Margaret Schlegel und Henry Wilcox: Ein Bösewicht ist Anthony Hopkins diesmal nicht, aber unerbittlich in seinen moralischen und politischen Anschauungen. Ein pflichtbewußter Geschäftsmann, dessen Zuvorkommenheit immer zweckgebunden wirkt. Nicht daß er herzlos wäre, aber so etwas wie private Gefühle sind in seinem Weltbild schlicht nicht eingeplant. Nach dem Tod seiner Frau macht Henry Margaret einen Heiratsantrag. Eine Sekunde lang entgleiten ihre Gesichtszüge, sie faßt sich, entschuldigt sich, verspricht einen Antwortbrief. Sie wahrt seine Umgangsformen, und doch verwandelt sie sie sich an. Als er fragt, ob er jetzt einen Wagen für sie rufen soll, kehrt sie um, bedankt sich noch einmal, küßt ihn vorsichtig. Henry schaut ihr nach, die Hand in die Seite gestützt – eine Besitzerpose. Er wird sich in Margaret verlieben, und manchmal wird seine Korrektheit von jungenhaftem Glück erhellt sein. Anthony Hopkins verzieht dafür keine Miene.

Only connect – die Verbindung zwischen den Schlegels und den Wilcoxes hat es schwer. Die ungestüme Helen wird Henry Wilcox immer wieder mit der Klassenfrage bedrängen und ihre Schwester samt Ehemann mit der Fürsorge für den armen Leonard Bast behelligen: Helena Bonham Carter als Möchtegern-Tragödin. Der Zusammenprall der Welten wird zur Katastrophe führen. Henry Wilcox wird Schwächen zeigen und die Schwächen der andern erbarmungslos strafen. Dem Schicksal jenseits des Geschäftlichen ist er nicht gewachsen.
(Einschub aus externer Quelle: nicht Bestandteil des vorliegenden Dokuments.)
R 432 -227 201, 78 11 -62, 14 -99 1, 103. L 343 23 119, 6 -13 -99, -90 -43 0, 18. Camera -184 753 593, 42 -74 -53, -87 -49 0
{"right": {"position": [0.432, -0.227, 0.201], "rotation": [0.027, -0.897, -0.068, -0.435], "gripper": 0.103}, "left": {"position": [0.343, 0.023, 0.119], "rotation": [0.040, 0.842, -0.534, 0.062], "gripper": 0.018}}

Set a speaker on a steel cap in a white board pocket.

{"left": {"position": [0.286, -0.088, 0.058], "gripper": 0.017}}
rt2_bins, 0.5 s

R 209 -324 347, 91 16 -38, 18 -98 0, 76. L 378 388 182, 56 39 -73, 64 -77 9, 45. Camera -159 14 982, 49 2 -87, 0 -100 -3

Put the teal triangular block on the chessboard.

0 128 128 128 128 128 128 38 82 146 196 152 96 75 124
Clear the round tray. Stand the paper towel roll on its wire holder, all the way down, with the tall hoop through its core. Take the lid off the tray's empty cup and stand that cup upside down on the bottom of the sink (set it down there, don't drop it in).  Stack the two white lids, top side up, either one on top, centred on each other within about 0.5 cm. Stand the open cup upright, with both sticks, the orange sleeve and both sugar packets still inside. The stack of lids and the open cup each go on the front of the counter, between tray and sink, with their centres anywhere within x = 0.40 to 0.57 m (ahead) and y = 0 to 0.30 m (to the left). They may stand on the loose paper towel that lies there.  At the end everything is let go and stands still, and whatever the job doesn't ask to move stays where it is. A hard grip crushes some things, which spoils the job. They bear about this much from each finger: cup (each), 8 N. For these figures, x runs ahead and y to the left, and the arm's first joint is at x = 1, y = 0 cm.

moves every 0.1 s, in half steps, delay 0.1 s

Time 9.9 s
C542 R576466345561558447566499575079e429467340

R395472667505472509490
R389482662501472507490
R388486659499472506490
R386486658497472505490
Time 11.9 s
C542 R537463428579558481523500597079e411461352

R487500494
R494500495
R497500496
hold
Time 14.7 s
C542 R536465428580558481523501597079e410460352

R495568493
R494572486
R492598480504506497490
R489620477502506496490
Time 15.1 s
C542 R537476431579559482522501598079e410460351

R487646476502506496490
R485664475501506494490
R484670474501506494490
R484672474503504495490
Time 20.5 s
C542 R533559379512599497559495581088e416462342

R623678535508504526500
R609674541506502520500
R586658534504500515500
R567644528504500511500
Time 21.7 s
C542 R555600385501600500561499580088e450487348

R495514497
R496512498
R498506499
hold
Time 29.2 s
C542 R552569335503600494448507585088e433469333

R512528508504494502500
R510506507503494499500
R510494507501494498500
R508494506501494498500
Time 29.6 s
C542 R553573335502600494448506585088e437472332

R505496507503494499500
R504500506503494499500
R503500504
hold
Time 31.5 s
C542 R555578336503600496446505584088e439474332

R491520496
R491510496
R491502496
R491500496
Hilflos sitzt er auf der Wiese vor Howard's End, sein Gesicht hinter vorgehaltener Hand versteckt, aus Scham für sein Versagen. Margaret hilft ihm auf; am Ende wird er ihr die verschwiegene Erbschaft beichten.
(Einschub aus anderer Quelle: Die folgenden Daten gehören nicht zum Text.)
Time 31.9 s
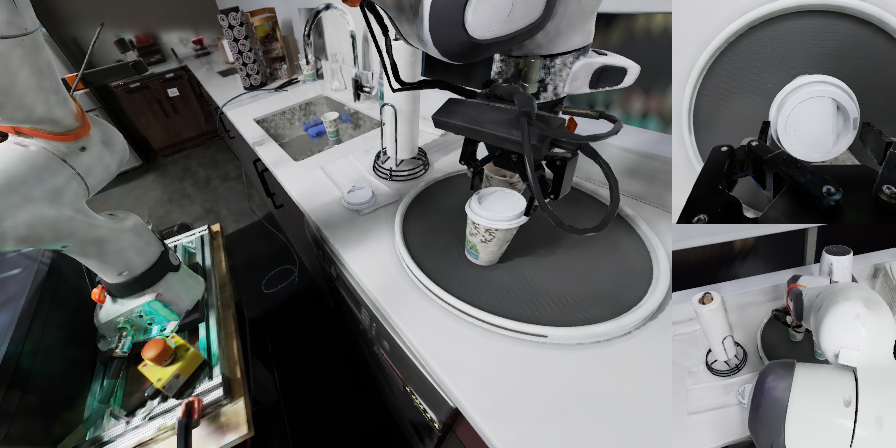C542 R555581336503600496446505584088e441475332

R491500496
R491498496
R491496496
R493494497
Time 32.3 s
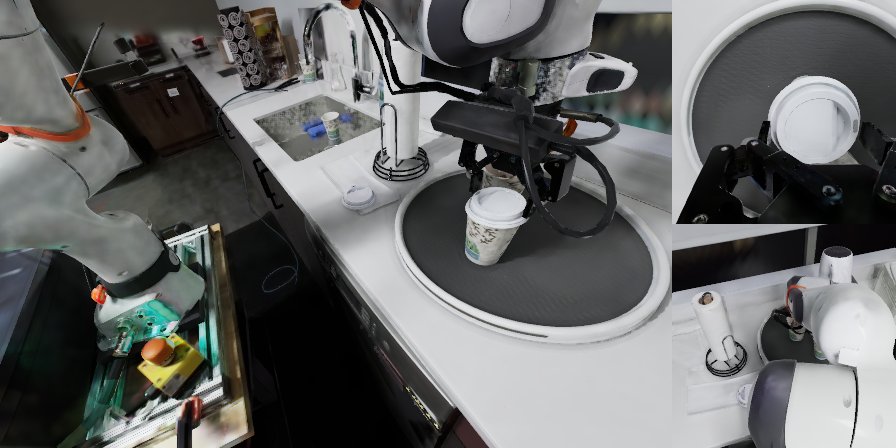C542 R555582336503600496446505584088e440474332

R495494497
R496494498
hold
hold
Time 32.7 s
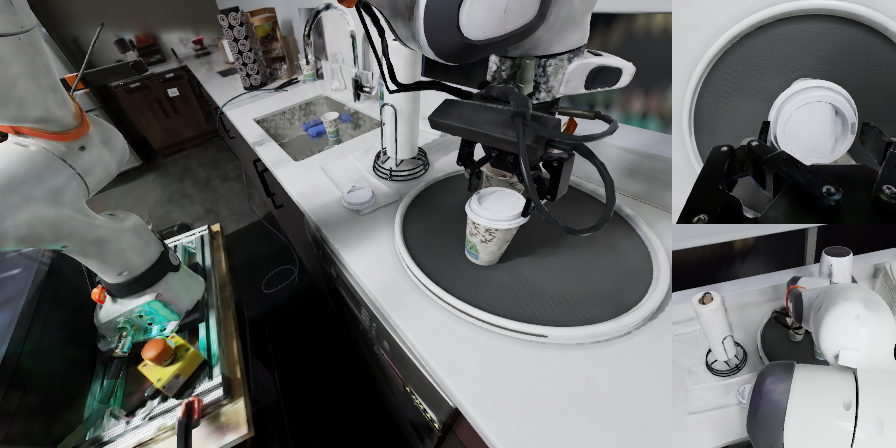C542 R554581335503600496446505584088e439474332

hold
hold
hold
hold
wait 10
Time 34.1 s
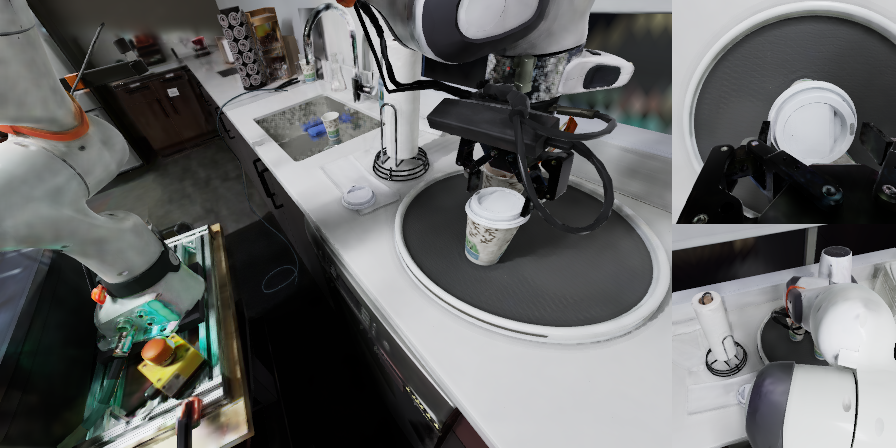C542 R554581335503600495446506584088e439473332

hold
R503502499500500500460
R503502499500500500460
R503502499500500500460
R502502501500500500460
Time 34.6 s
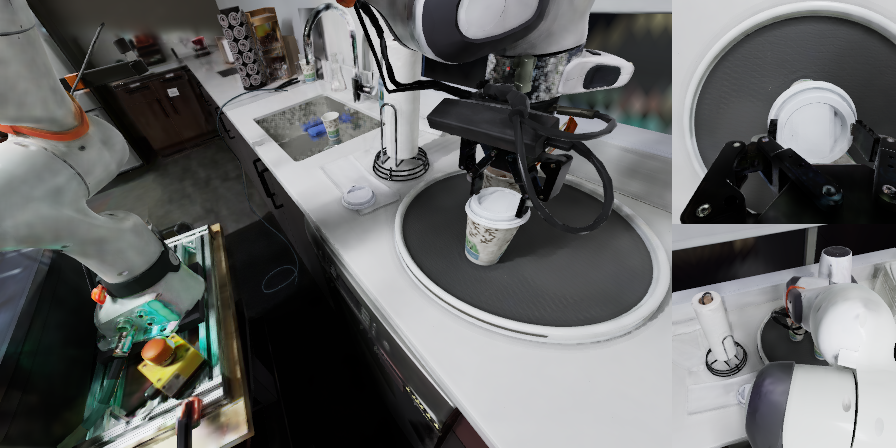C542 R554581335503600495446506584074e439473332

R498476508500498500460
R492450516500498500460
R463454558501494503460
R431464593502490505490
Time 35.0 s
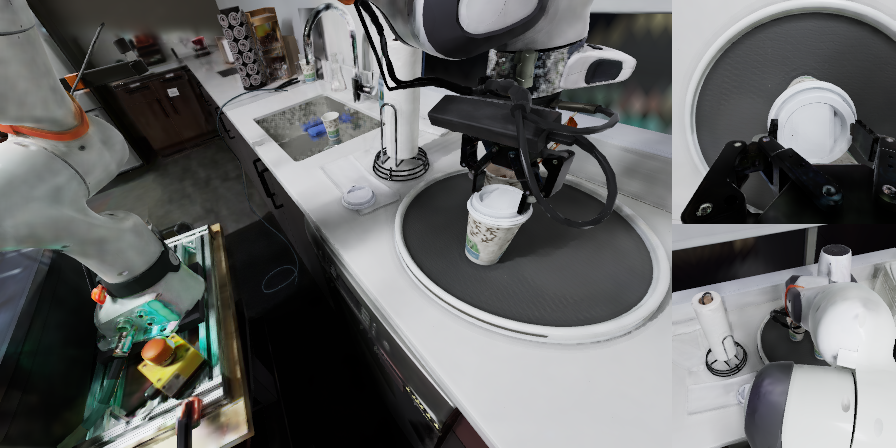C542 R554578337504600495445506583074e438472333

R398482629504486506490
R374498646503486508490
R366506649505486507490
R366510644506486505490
James Ivory hat, wie üblich in Zusammenarbeit mit Ismail Merchant (Produktion) und Ruth Prawer Jhabvala (Drehbuch) Forsters quasi sozialistischen Roman aus nachviktorianischer Zeit verfilmt. In den bewährten vornehm ausgestattenen Ivory-Bildern ist jede Einstellung von klassischer Schönheit und romantischer Poesie. Nichts Besonderes eigentlich. Aber Emma Thompson verwandelt die Gediegenheit des Merchant-/Ivory-Stils, ähnlich wie bereits Joanne Woodward in Mr. und Mrs. Bridge. Margaret Schlegel erschüttert Henry Wilcox' Unbeirrbarkeit, Emma Thompson hintertreibt mit ihrer Natürlichkeit die Erlesenheit des Kostümfilms. „Hier sprach“, heißt es im Roman, „wie unlogisch es auch klingen mochte, das Gute, das Schöne, das Wahre im Gegensatz zum Schicklichen, zum Gefälligen, zum Angemessenen... Freilich, als Vorbereitung auf das Kommende war es wenig tauglich.“ Forsters Glaube an eine Verbesserung der Welt mittels Brückenschlag zwischen den Klassen war utopisch, wie wir heute wissen: „Howard's End“ – ein Märchen. Emma Thompson macht es den Zynikern und Realisten schwer.

James Ivory: „Wiedersehen in Howard's End“. Drehbuch: Ruth Prawer Jhabvala. Produktion: Ismail Merchant. Kamera: Tony Pierce- Roberts. Mit Emma Thompson, Anthony Hopkins, Vanessa Redgrave, Helena Bonham Carter. USA 1992, Cinema Scope, 140 Min.